1. Get Video Metadata

Fetches comprehensive metadata for a specific YouTube video.

Example:

from yt_meta import YtMetaClient

client = YtMetaClient()
video_url = "https://www.youtube.com/watch?v=B68agR-OeJM"
metadata = client.get_video_metadata(video_url)
print(f"Title: {metadata['title']}")

2. Get Channel Metadata

Fetches metadata for a specific YouTube channel.

Example:

from yt_meta import YtMetaClient

client = YtMetaClient()
channel_url = "https://www.youtube.com/@samwitteveenai"
channel_metadata = client.get_channel_metadata(channel_url)
print(f"Channel Name: {channel_metadata['title']}")

3. Get All Videos from a Channel

Returns a generator that yields metadata for all videos on a channel's "Videos" tab, handling pagination automatically.

Example:

import itertools
from yt_meta import YtMetaClient

client = YtMetaClient()
channel_url = "https://www.youtube.com/@AI-Makerspace/videos"
videos_generator = client.get_channel_videos(channel_url)

# Print the first 5 videos
for video in itertools.islice(videos_generator, 5):
    print(f"- {video['title']} (ID: {video['videoId']})")

4. Get All Videos from a Playlist

Returns a generator that yields metadata for all videos in a playlist, handling pagination automatically.

Example:

import itertools
from yt_meta import YtMetaClient

client = YtMetaClient()
playlist_id = "PL-osiE80TeTt2d9bfVyTiXJA-UTHn6WwU"
videos_generator = client.get_playlist_videos(playlist_id)

# Print the first 5 videos
for video in itertools.islice(videos_generator, 5):
    print(f"- {video['title']} (ID: {video['videoId']})")

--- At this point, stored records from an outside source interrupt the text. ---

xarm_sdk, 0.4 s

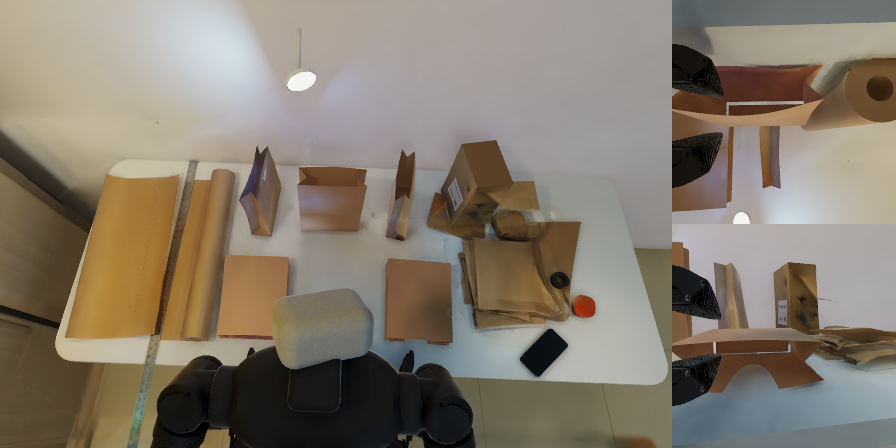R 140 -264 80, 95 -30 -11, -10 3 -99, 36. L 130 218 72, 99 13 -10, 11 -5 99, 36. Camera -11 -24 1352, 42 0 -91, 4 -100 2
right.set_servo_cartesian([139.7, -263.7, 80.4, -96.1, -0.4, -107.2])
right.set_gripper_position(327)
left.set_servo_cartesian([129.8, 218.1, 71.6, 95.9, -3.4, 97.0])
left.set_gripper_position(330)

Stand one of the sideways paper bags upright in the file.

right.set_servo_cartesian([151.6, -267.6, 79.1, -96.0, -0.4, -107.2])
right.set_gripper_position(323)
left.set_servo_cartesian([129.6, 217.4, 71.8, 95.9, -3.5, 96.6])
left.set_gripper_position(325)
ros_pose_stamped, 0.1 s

5. Filtering Channel Videos by Date

You can efficiently filter videos by a date range using the start_date and end_date arguments. The library automatically stops fetching older videos once it passes the start_date, saving time and network requests.

The date arguments can be a datetime.date object or a string in two formats:

  • Shorthand: "1d", "2w", "3m", "4y" (days, weeks, months, years)
  • Human-readable: "1 day ago", "2 weeks ago"

Example:

from datetime import date, timedelta
from yt_meta import YtMetaClient
import itertools

client = YtMetaClient()
channel_url = "https://www.youtube.com/@samwitteveenai/videos"

# Get videos from the last 30 days
print("\n--- Videos from the last 30 days ---")
recent_videos = client.get_channel_videos(channel_url, start_date="30d")
for video in itertools.islice(recent_videos, 5):
    print(f"- {video.get('title')}")

# Get videos from a specific window (90 to 60 days ago)
print("\n--- Videos from a specific 30-day window in the past ---")
start = date.today() - timedelta(days=90)
end = date.today() - timedelta(days=60)
window_videos = client.get_channel_videos(channel_url, start_date=start, end_date=end)
for video in itertools.islice(window_videos, 5):
    print(f"- {video.get('title')}")

Logging

yt-meta uses Python's logging module to provide insights into its operations. To see the log output, you can configure a basic logger.

Example:

import logging

# Configure logging to print INFO-level messages
logging.basicConfig(level=logging.INFO, format='%(asctime)s - %(name)s - %(levelname)s - %(message)s')

# Now, when you use the client, you will see logs
# ...

API Reference

YtMetaClient()

The main client for interacting with the library. It inherits from youtube-comment-downloader and handles session management and caching.

get_video_metadata(youtube_url: str) -> dict

Fetches comprehensive metadata for a single YouTube video.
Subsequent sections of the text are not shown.